Uma vez, teve um ataque de ansiedade e Giulia saiu às pressas de seu trabalho para tentar acalentá-lo em casa, ele continuava a insistir que assim como não precisava de babá, também não havia necessidade de que a esposa largasse tudo porque um homem de quarenta anos estava passando mal. Robert viu no olhar de Giulia a vontade de rebatê-lo imediatamente, mas sua boca se manteve fechada a muito custo, ele sabia, pois ela o respeitava. 

Robert desceu o olhar por seu corpo e teve mais desgostos, mesmo sem fazer qualquer tratamento que apenas estragaria ainda mais sua aparência, aquela doença parecia ter a necessidade de roubá-lo de si mesmo antes de finalmente levá-lo. 

Não quero definhar”, ele havia comunicado quando Giulia voltou do trabalho numa tarde de terça-feira. No entanto, o espelho estava dizendo-o como uma verdade irrefutável: “Você está definhando”.

Quando Robert finalmente saiu do banheiro, encontrou Giulia sentada na cama com suas costas escoradas contra a cabeceira fuçando em seu celular, decidindo onde iriam primeiro no passeio que fariam no dia seguinte.

Você quer montar os passeios por lista? Não! Tudo bem. Nós podemos decidir lá, acho que fazer isso estragaria um pouco a magia.” Disse Robert e Giulia não encontrou sentindo algum que fosse naquela “lógica”, mas resolveu concordar porque seria uma maneira prática de lidar com algo do tipo.

Mas quando o silêncio já estava exagerado e Giulia não ouviu a voz do marido após ouvir o chuveiro desligar e a porta abrir, ela levantou a cabeça rapidamente e o encontrou olhando-a com aqueles olhos novamente.

— Ah não. — Ela começou. — Você pensou bastante outra vez antes e durante o banho? — Apesar de perguntar, Giulia já sabia a resposta.

— Eu sei. Eu não deveria fazer isso porque eu quem a convenci de que aproveitaria tudo que planejamos ao seu lado até que não pudesse fazer mais isso. É que… desculpe-me por todas as traições.

Eu… — Um suspiro forte e audível de Giulia fora o suficiente para que Robert não completasse sua sentença.

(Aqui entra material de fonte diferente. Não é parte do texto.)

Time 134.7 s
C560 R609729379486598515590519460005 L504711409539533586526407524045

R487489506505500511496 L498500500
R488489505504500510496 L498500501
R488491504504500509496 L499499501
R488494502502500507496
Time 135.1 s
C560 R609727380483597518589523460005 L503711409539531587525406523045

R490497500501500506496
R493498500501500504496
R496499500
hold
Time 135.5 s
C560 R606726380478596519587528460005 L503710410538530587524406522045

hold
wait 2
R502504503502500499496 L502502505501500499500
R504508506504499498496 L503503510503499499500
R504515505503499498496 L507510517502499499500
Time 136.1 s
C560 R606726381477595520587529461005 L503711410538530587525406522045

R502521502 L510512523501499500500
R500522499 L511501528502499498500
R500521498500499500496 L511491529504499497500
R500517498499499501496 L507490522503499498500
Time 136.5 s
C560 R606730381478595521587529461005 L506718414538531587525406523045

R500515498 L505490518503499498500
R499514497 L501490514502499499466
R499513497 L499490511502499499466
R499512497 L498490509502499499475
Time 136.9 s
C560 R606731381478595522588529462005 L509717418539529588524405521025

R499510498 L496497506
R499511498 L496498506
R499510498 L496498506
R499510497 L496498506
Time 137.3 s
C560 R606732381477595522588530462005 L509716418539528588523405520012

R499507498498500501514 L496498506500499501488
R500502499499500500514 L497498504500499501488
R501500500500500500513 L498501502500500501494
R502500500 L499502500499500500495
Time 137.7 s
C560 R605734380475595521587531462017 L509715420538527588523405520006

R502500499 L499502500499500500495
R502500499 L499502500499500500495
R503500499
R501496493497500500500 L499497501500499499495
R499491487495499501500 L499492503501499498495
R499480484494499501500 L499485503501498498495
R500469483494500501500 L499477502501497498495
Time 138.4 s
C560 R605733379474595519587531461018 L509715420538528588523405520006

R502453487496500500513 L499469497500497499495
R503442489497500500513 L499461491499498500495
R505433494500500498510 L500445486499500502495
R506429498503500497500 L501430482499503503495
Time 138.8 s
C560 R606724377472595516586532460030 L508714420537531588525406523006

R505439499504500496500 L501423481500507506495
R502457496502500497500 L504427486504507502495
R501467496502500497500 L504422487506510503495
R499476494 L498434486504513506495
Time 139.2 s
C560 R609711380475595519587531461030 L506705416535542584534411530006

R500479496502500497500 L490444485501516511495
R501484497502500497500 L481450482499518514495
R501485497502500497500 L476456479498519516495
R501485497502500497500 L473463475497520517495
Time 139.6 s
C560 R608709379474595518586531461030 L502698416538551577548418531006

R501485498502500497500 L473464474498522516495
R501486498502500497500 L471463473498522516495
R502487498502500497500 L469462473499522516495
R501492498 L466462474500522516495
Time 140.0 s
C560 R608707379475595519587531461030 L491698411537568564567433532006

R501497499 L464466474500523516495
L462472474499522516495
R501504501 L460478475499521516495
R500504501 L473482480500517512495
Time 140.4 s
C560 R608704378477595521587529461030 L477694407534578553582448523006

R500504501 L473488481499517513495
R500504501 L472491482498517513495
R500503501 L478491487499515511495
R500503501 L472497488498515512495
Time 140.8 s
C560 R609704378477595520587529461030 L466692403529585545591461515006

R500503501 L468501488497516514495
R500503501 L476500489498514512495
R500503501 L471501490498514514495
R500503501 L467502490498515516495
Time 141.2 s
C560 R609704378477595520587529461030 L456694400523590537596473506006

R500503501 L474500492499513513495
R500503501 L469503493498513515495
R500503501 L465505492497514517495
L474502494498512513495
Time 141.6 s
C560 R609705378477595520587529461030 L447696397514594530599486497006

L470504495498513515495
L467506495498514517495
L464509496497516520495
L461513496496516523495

— Você já pediu isso Robert, nós já conversamos sobre isso. Eu já sabia, bem, desconfiava e você sabia que eu desconfiava. Você não me procurava mais para fazer sexo, nem eu reclamava por isso, sabe que nos tornamos bons amigos apesar de que para todos ao nosso redor, não exista amor mais próspero que nosso.

— Eu te amo. – Ele disse como se fosse sua única certeza em meio a tudo e Giulia sorriu.

— Eu também te amo, mas nós sabemos que não é o tipo de amor que fez Romeu se matar antes de checar se Julieta poderia estar viva, ou foi o contrário? — Ela questionou com uma expressão confusa e engraçada arrancando um pequeno sorriso torto do marido.

— Eu queria ser o grande amor da sua vida e não o seu amor que virou seu amigo. – Robert confessou se aproximando e Giulia o acompanhou com seu olhar.

— Robert. Nosso amor virou amizade nas sombras da rotina e nós deixamos que assim fosse porque nos era mais agradável assim, porque gostamos de morar juntos, de passar algum tempo um com o outro e nós nos amamos, não mais daquela forma, é verdade, mas as coisas são como são. Prefiro ser casada com você, um grande amigo de quem gosto de cuidar e com quem amo dividir a vida do que ficar me perdendo em algum amor. Eu não preciso disso. — Robert a olhou com hesitação, Giulia inspirava segurança sempre que expressava seu ponto de vista, pois o tomava e o tinha como uma verdade. 

— E quando eu for? — Ambos sabiam com exatidão do que ele estava falando.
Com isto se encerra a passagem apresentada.